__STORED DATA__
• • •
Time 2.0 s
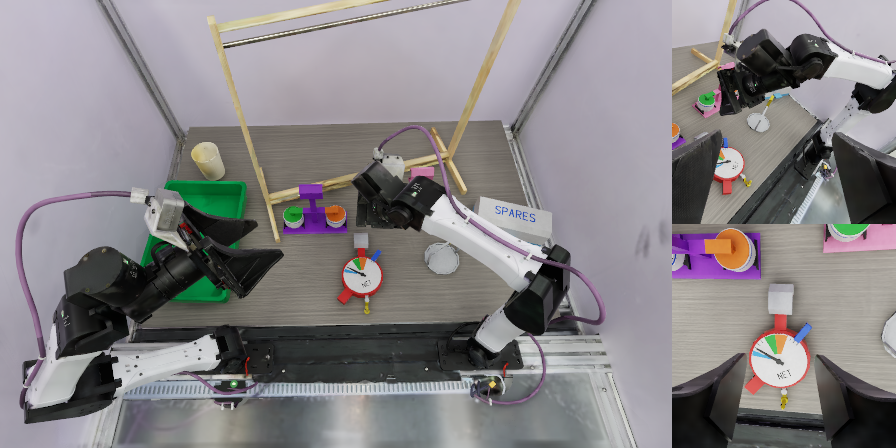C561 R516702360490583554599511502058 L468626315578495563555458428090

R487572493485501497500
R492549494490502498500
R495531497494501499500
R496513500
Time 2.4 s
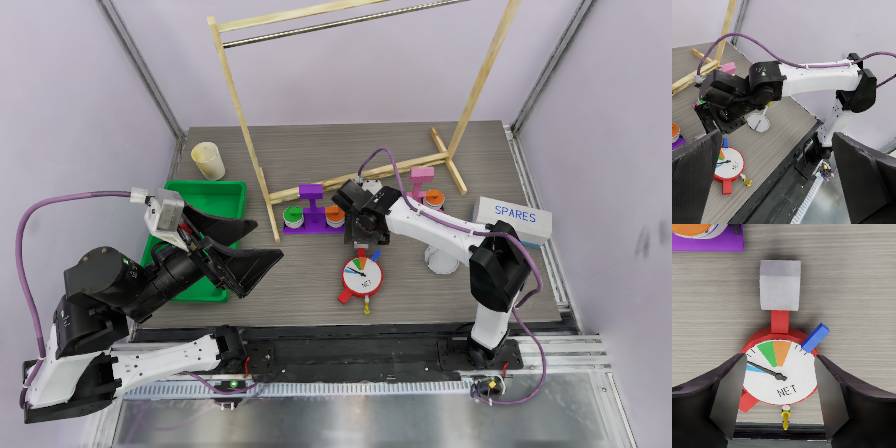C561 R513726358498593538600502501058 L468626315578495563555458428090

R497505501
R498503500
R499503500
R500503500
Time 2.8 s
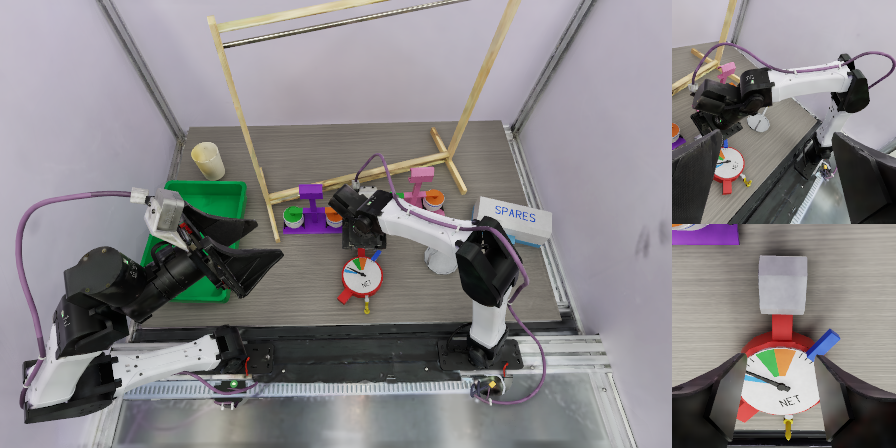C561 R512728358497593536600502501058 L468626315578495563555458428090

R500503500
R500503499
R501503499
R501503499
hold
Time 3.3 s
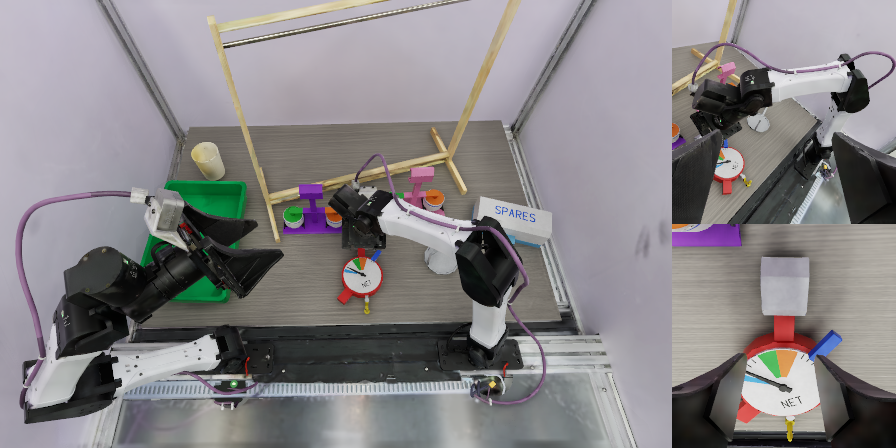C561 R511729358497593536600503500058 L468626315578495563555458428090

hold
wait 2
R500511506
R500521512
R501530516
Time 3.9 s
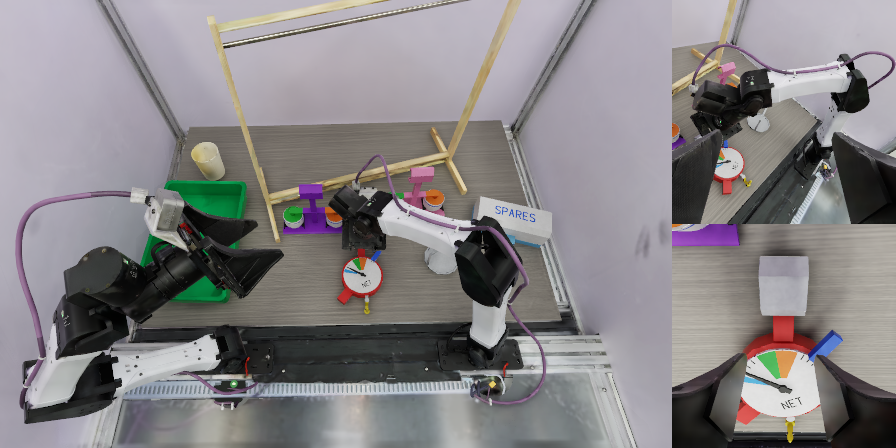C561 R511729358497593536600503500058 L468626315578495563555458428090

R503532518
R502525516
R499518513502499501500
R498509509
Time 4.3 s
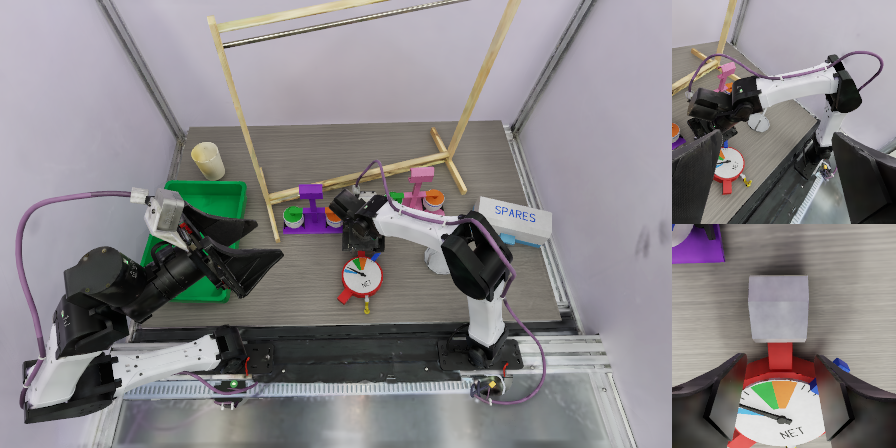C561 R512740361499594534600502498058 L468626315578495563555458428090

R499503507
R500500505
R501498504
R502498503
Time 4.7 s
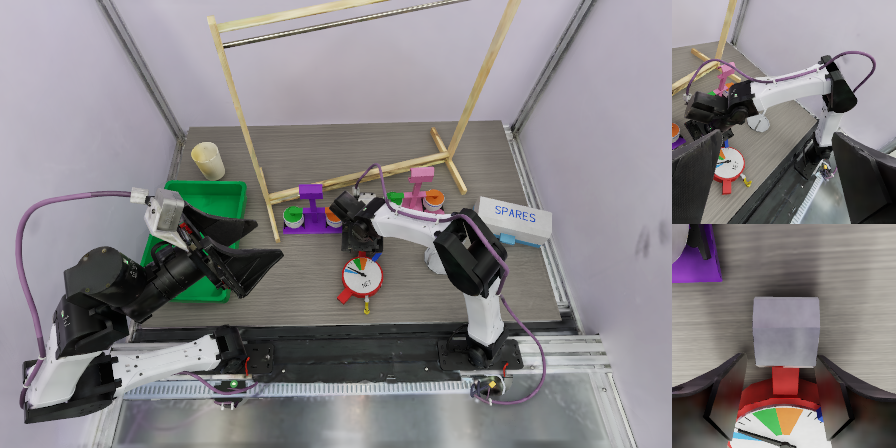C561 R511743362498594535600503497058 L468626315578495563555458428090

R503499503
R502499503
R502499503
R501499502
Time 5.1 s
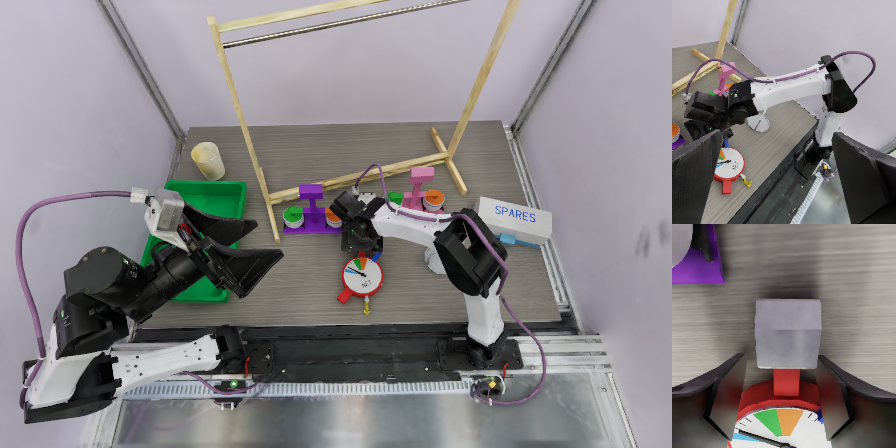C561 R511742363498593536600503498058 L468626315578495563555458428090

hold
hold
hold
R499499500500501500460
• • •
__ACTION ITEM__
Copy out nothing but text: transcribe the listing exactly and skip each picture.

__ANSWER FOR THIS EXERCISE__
Time 2.0 s
C561 R516702360490583554599511502058 L468626315578495563555458428090

R487572493485501497500
R492549494490502498500
R495531497494501499500
R496513500
Time 2.4 s
C561 R513726358498593538600502501058 L468626315578495563555458428090

R497505501
R498503500
R499503500
R500503500
Time 2.8 s
C561 R512728358497593536600502501058 L468626315578495563555458428090

R500503500
R500503499
R501503499
R501503499
hold
Time 3.3 s
C561 R511729358497593536600503500058 L468626315578495563555458428090

hold
wait 2
R500511506
R500521512
R501530516
Time 3.9 s
C561 R511729358497593536600503500058 L468626315578495563555458428090

R503532518
R502525516
R499518513502499501500
R498509509
Time 4.3 s
C561 R512740361499594534600502498058 L468626315578495563555458428090

R499503507
R500500505
R501498504
R502498503
Time 4.7 s
C561 R511743362498594535600503497058 L468626315578495563555458428090

R503499503
R502499503
R502499503
R501499502
Time 5.1 s
C561 R511742363498593536600503498058 L468626315578495563555458428090

hold
hold
hold
R499499500500501500460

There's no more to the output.